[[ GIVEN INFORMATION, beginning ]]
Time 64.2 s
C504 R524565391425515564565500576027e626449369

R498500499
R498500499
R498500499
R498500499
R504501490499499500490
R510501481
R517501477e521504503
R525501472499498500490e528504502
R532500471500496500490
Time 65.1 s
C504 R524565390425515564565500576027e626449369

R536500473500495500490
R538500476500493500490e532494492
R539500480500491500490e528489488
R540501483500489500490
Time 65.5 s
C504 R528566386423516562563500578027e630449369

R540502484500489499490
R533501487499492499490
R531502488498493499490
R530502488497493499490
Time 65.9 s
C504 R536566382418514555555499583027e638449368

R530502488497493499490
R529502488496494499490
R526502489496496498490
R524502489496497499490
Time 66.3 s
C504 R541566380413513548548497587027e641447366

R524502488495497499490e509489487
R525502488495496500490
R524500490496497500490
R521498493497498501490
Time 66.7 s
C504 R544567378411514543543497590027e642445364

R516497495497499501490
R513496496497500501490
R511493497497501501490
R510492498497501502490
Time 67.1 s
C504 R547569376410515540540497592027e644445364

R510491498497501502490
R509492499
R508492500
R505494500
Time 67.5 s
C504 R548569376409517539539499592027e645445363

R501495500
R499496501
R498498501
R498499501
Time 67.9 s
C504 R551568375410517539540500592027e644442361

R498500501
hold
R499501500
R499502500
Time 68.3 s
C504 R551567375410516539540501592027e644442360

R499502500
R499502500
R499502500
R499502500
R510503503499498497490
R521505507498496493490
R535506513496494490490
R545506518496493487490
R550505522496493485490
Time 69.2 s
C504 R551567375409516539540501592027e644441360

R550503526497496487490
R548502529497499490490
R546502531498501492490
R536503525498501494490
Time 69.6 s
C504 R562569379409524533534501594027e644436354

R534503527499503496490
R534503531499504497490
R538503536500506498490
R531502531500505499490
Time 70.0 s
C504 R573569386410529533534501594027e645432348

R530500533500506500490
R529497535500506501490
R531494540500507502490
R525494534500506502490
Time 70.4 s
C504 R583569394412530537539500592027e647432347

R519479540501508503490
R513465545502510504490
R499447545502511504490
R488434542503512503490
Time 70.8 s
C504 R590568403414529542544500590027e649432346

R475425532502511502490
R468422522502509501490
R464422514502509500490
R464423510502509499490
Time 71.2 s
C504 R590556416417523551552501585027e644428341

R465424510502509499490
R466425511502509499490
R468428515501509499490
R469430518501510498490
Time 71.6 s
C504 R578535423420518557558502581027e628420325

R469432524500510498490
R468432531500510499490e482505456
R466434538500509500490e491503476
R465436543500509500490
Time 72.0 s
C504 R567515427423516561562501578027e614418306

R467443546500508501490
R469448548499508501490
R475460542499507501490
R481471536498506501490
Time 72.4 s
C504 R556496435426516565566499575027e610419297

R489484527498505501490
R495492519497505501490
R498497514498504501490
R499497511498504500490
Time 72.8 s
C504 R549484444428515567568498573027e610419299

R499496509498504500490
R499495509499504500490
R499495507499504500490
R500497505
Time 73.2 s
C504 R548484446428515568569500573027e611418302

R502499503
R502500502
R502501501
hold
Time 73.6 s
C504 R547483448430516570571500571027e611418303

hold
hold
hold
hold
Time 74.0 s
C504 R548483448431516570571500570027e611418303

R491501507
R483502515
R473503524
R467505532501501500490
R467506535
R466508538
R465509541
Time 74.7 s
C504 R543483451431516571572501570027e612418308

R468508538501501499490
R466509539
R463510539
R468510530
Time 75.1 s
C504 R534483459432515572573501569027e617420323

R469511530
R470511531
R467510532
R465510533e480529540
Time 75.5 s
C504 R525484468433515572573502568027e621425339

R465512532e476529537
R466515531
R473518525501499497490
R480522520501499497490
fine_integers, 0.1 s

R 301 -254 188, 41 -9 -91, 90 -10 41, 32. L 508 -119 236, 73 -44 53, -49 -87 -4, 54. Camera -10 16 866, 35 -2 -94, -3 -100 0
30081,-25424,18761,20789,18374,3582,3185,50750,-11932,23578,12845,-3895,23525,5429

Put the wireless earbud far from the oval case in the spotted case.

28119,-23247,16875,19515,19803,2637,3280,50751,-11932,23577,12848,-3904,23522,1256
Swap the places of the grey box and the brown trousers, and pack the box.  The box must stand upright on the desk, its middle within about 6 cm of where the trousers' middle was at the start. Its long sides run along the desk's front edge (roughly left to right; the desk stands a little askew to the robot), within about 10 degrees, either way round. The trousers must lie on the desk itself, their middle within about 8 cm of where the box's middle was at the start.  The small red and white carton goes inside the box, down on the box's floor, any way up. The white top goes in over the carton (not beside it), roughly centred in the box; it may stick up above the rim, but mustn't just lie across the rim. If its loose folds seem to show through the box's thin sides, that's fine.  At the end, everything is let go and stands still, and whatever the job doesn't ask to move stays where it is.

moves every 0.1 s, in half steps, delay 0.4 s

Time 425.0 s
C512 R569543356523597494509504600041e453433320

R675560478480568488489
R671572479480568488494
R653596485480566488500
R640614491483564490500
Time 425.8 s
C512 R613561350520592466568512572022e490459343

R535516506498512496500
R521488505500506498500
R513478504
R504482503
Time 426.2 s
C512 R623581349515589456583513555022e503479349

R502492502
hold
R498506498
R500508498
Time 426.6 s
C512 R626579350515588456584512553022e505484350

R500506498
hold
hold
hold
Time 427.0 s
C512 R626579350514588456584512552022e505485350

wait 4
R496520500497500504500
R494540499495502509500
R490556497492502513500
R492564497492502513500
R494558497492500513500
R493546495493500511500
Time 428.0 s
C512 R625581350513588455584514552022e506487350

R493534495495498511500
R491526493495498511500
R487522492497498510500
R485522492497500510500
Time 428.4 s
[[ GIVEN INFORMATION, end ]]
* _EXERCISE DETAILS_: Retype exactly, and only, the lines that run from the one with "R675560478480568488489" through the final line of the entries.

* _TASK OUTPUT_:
R675560478480568488489
R671572479480568488494
R653596485480566488500
R640614491483564490500
Time 425.8 s
C512 R613561350520592466568512572022e490459343

R535516506498512496500
R521488505500506498500
R513478504
R504482503
Time 426.2 s
C512 R623581349515589456583513555022e503479349

R502492502
hold
R498506498
R500508498
Time 426.6 s
C512 R626579350515588456584512553022e505484350

R500506498
hold
hold
hold
Time 427.0 s
C512 R626579350514588456584512552022e505485350

wait 4
R496520500497500504500
R494540499495502509500
R490556497492502513500
R492564497492502513500
R494558497492500513500
R493546495493500511500
Time 428.0 s
C512 R625581350513588455584514552022e506487350

R493534495495498511500
R491526493495498511500
R487522492497498510500
R485522492497500510500
Time 428.4 s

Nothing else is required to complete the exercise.